= Golm transmitter =

Golm transmitter or Sender Golm was a medium wave broadcasting facility on the area of a former Reichsarbeitsdienst officer candidate school at Kuhforter Damm in Golm near Potsdam. It entered service in 1948 as the central broadcast transmitter for Brandenburg state. Until 1979 it used a wooden lattice tower of 98 m height with a horizontal wooden cross on its top as its antenna support. The ends of the beams of this cross were connected with wires. From the centre of each of these horizontal wires, a vertical wire was run down to the antenna tuner which was located in a building under the feet of the tower construction. The antenna of Golm transmitter consisted therefore of 4 T-antennas connected in parallel, forming an omnidirectional antenna with a natural wavelength of 528 m. The transmitter was built from second-hand parts obtained by dismantling a site in Reichenbach, Upper Lusatia. Test transmissions were undertaken on 16 April 1948, and from 1 May 1948 the facility operated on 564 kHz.

The wooden tower of Golm transmitter was not a new construction. It was built from parts of two wooden masts originally erected in 1936 at Rehmate, the location of Zehlendorf transmitter, as supports for shortwave antennas.

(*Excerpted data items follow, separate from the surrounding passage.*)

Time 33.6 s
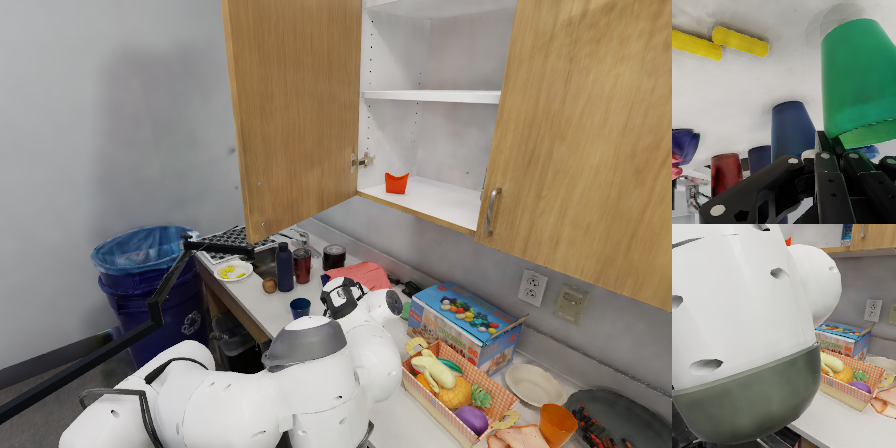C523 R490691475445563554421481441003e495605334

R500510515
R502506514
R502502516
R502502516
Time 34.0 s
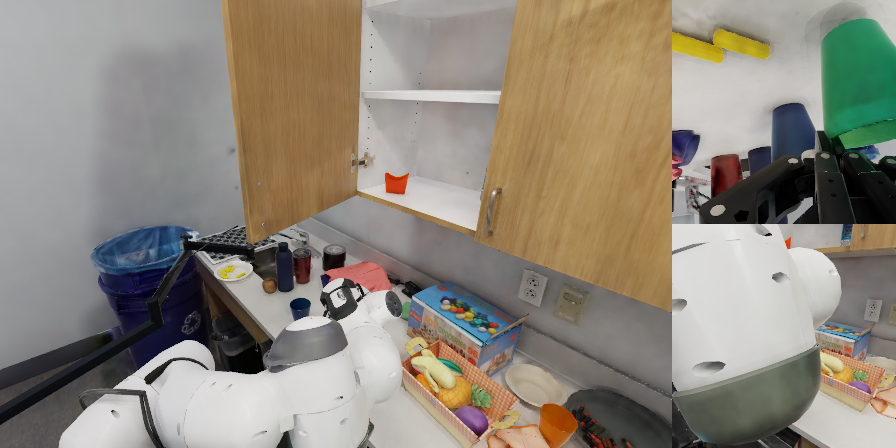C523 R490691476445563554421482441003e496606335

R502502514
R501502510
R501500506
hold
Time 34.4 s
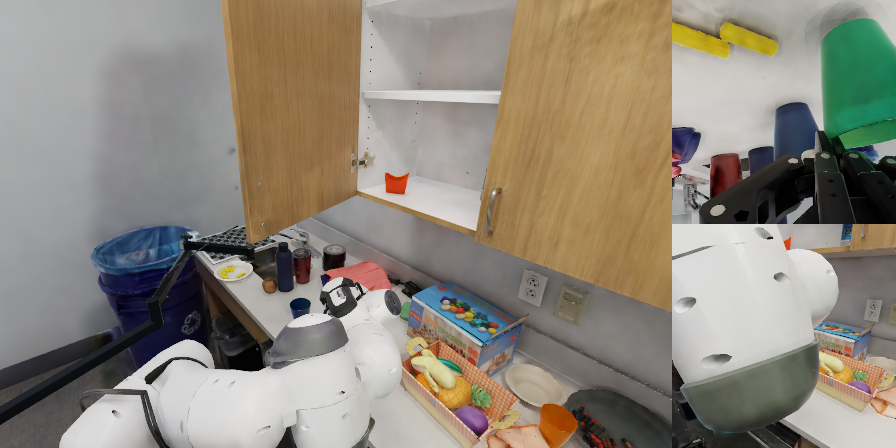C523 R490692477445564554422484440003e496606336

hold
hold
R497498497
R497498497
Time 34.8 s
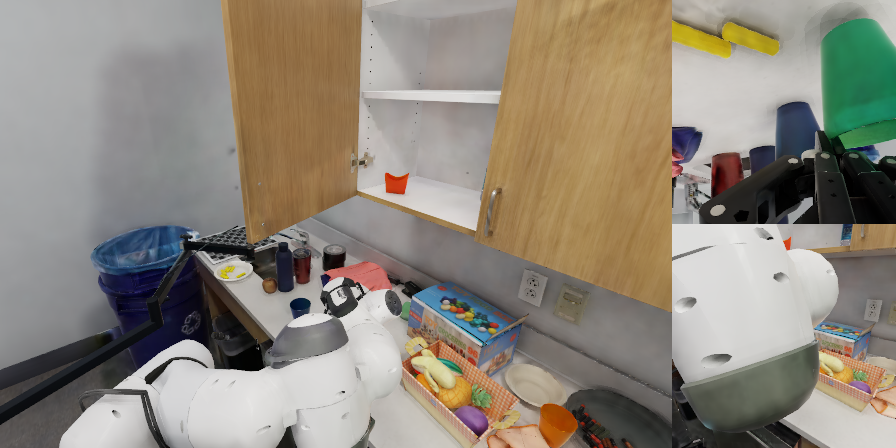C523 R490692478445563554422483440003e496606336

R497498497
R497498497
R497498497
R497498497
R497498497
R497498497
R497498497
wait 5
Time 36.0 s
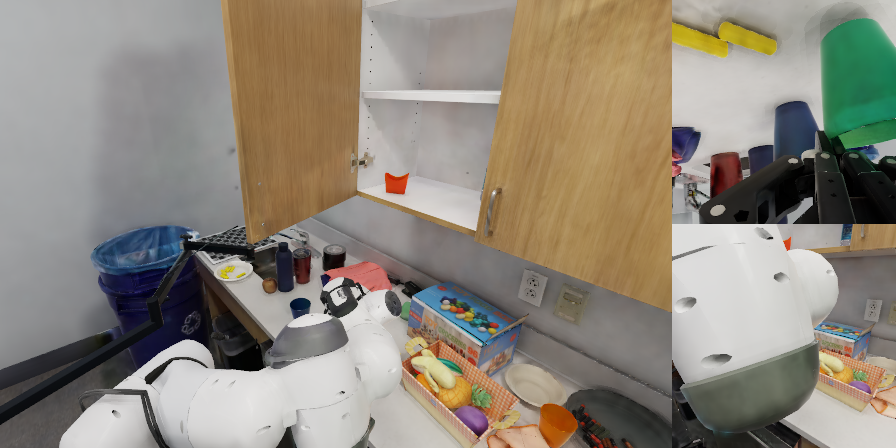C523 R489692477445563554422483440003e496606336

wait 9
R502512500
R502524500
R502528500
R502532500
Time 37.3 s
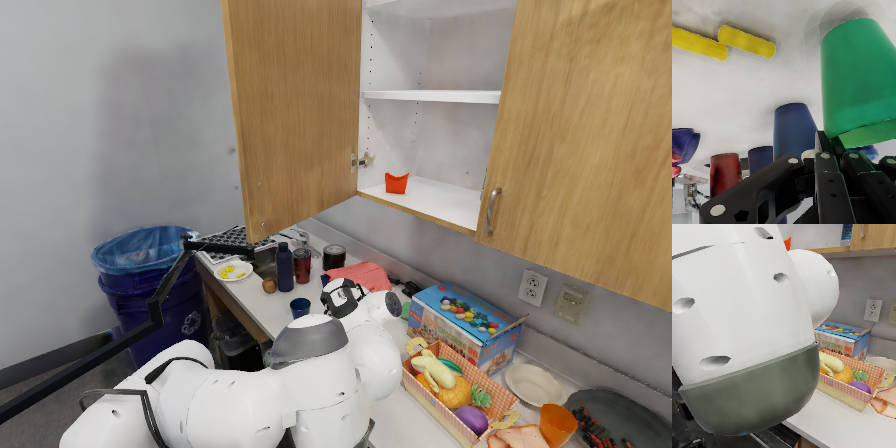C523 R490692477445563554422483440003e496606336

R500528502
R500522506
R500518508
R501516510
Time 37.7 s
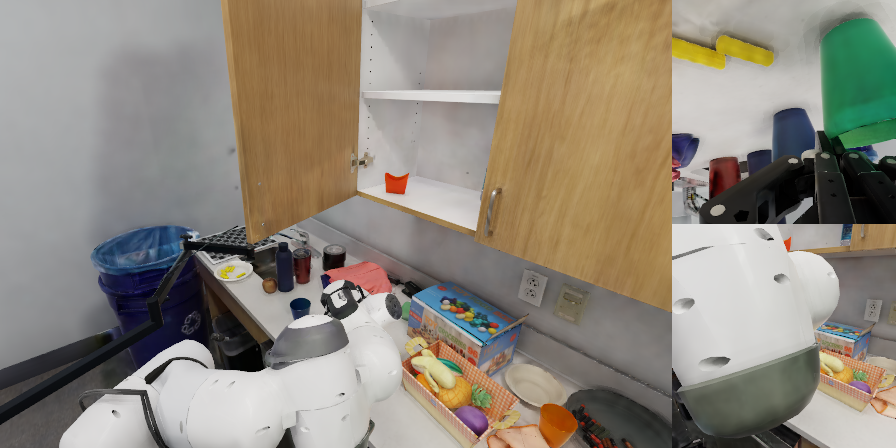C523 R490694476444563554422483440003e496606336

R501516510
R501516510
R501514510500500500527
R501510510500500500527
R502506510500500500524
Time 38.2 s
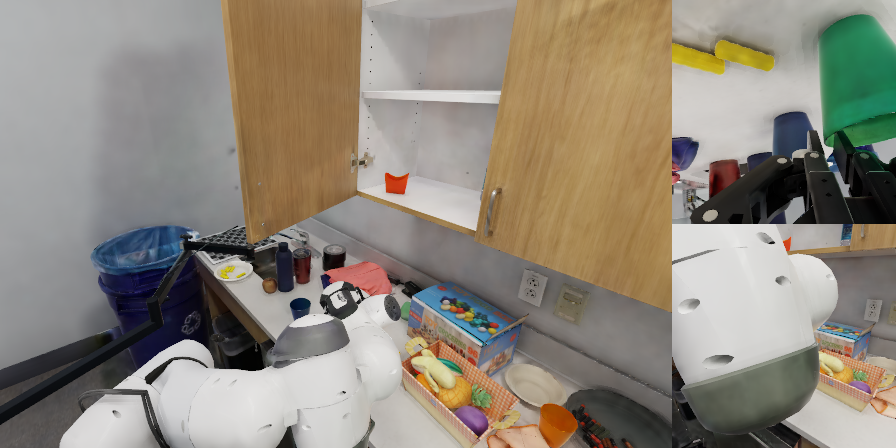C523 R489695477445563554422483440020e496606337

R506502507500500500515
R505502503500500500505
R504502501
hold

These were (together with a third mast) the only antenna towers on this site not dismantled for war reparations following World War II. As materials for structural engineering were not easily available in the Soviet occupation zone, it was decided to dismantle this structure and re-erect it as an antenna tower at Golm, although wooden radio towers was no longer state-of-the-art.

After the demolition of the wooden radio tower of Wiederau transmitter in 1953, the tower of Golm transmitter remained the tallest wooden structure in the GDR until 1979. It was a well-known landmark of the Potsdam area. On October 25, 1979 it was demolished with explosives because of structural deterioration. It was replaced by two 51 m tall guyed steel lattice mast radiators. One of these served as the main antenna, the other as backup.

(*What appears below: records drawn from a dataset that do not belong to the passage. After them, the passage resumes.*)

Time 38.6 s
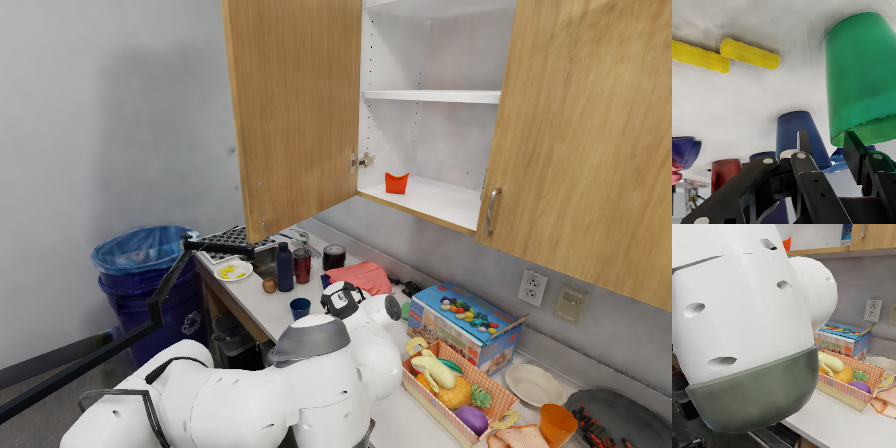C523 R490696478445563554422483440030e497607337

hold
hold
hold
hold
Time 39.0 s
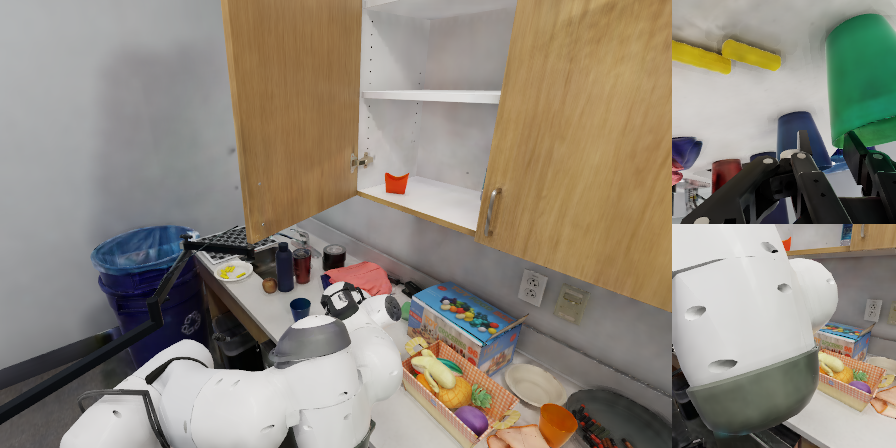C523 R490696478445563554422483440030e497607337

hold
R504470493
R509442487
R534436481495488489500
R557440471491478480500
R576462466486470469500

The facility was operated by Deutsche Post. Initially, the programmes of Landessender Potsdam was broadcast, later those of Radio Wolga, Berliner Rundfunk, Berliner Welle, and Radio DDR 1 and Radio DDR 2. In 1991 the programme of Berliner Rundfunk was broadcast on 693 kHz. Transmissions ceased on 20 August 1992, and dismantlement was ordered on 20 September 1993. The guyed masts together with the other facilities were dismantled in 1993/1994. The area is now covered in vegetation, only parts of the foundations of one mast remain.